Se a medida for sancionada, inicialmente, segundo Gabas, a conta da previdência poderia ter uma economia de R$ 12 bilhões, porque as pessoas passariam a postergar a aposentadoria. Após 2018, entretanto, quando essas pessoas passassem a pedir a aposentadoria a despesa voltaria a crescer. Até 2030, o aumento seria de R$ 135 bilhões e chegaria a R$ 3,2 trilhões até 2060.

O ministro conversou com jornalistas após encontro com as centrais sindicais no Palácio do Planalto. Na reunião, segundo Gabas, o governo esperava uma proposta dos sindicalistas, mas eles apenas pediram a sanção do texto.
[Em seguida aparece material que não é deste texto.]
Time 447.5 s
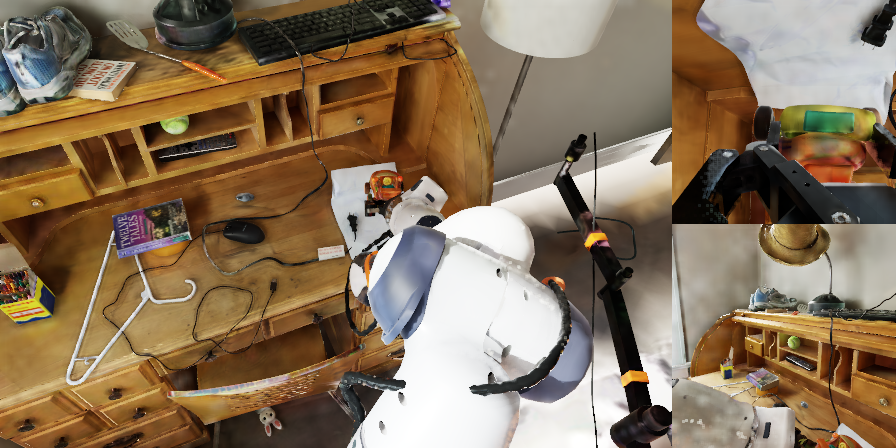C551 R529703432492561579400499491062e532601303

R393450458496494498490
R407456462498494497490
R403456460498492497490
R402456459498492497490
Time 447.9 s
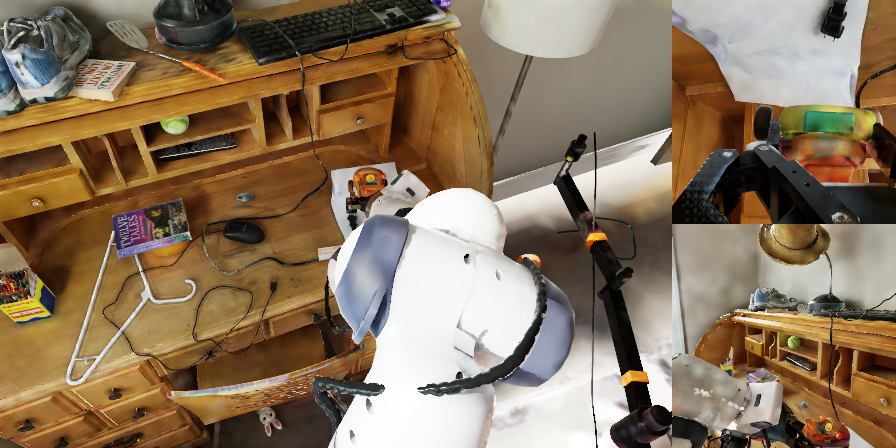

Para Gabas, a proposta como está é “inviável”. "Temos dois dias, precisamos encontrar uma equação que não inviabilize a Previdência e não rompa diálogo com centrais sindicais.” Ainda de acordo ele, as pessoas não precisam correr para a aposentadoria. "Nós não mandaremos regras de retirada de direitos de ninguém.”

Para o presidente da Central Única dos Trabalhadores (CUT), Vagner Freitas, a sanção da matéria representa uma reparação dos danos causados pelo fator na década de 1980. No Congresso, o presidente da Câmara, Eduardo Cunha (PMDB-RJ) e o do Senado, Renan Calheiros (PMDB-AL), já disseram que estão dispostos a derrubar o veto, caso a presidente decida por ele.

Entenda a proposta de fim do fator previdenciário que está nas mãos da presidente:

- O texto cria a regra 85/95. Na prática, significa que a pessoa pode aposentar quando a idade somada a 30 anos de contribuição passa de 85 para as mulheres e de 95, para os homens.

- Exemplo disso seria uma mulher que tem 55 anos, mas já completou 30 anos de contribuição. Com isso, 55 + 30 = 85. Logo, ela estaria fora do fator previdenciário.

- Hoje, o fator, instituído em 1999, reduz o salário de quem se aposenta com menos de 65 anos, mesmo que a pessoa tenha contribuído por mais de 35 anos, no caso dos homens e de 30 anos, no caso das mulheres.